A NOSSA HISTÓRIA
Do sal, da serra e dos pequenos rituais.
ENTRE A SERRA E O MAR
De Pesqueira à Serra da Estrela
A história do Sal da Serra começa muito antes da Serra da Estrela. Começa em Pesqueira, na serra pernambucana do Brasil, e atravessa uma vida inteira vivida entre a serra e o mar.
Do mar, a Marívia trouxe o sal — a essência da praia e da água, presente no suor, na lágrima, no sangue. Quando se mudou para Portugal, escolheu viver na Serra da Estrela, onde o ar chega numa linha directa do mar, vindo de Aveiro. O sal que está no mar está aqui também, através do ar.
Assim nasceu o nome: Sal da Serra.
“Quero partilhar a minha energia, a minha vibração de alegria e felicidade — essa busca humana por uma energia mais elevada.”
Marívia, fundadora do Sal da Serra
Vinte anos de sais, ervas e intenção
Há cerca de vinte anos que a Marívia mistura sais com ervas e essências, criando escalda-pés e sais de banho. O que começou como um gesto pessoal — reparou que um simples pote de sal mudava a atmosfera de uma casa — foi-se tornando um ofício.

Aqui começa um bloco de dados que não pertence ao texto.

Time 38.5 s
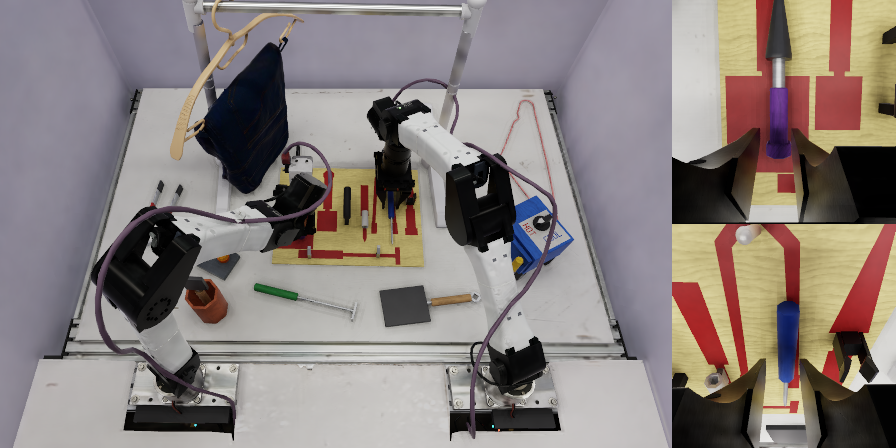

Para ela, trabalhar o sal é uma forma de aterramento: um momento de presença total, em que a mente criativa assenta, respira e volta ao essencial. É essa a experiência que quer partilhar com quem usa os seus produtos.
Como criamos
Cada mistura é feita à mão, em pequenos lotes, com sal, ervas, aromas e intenção. No processo criativo da Marívia entram práticas que estuda há anos — cromoterapia, sons e frequências, mantras e rituais de energização — e ingredientes escolhidos um a um: pétalas de hibisco e calêndula, camomila, alecrim, hortelã, lavanda, canela e anis-estrelado.
Da Serra da Estrela vêm novas criações: sais com elementos recolhidos na própria serra, como o alecrim e o zimbro, e uma futura linha inspirada nos cinco elementos.
A serra dentro de casa
Além dos sais, a Marívia cria esculturas e terrários a que chama “âncoras vivas”: composições de sal, pedras, musgos, sementes e madeiras recolhidas na serra.
Cada peça recria, em miniatura, a paisagem da Serra da Estrela — o granito, o céu azul, o sal como neve. Nenhuma é igual a outra: nascem do que a serra oferece em cada estação.
São objectos para pousar num canto da casa e olhar devagar. Um pedaço de serra que convida a parar, respirar e voltar ao essencial.
Mais do que sais, criamos convites para abrandar.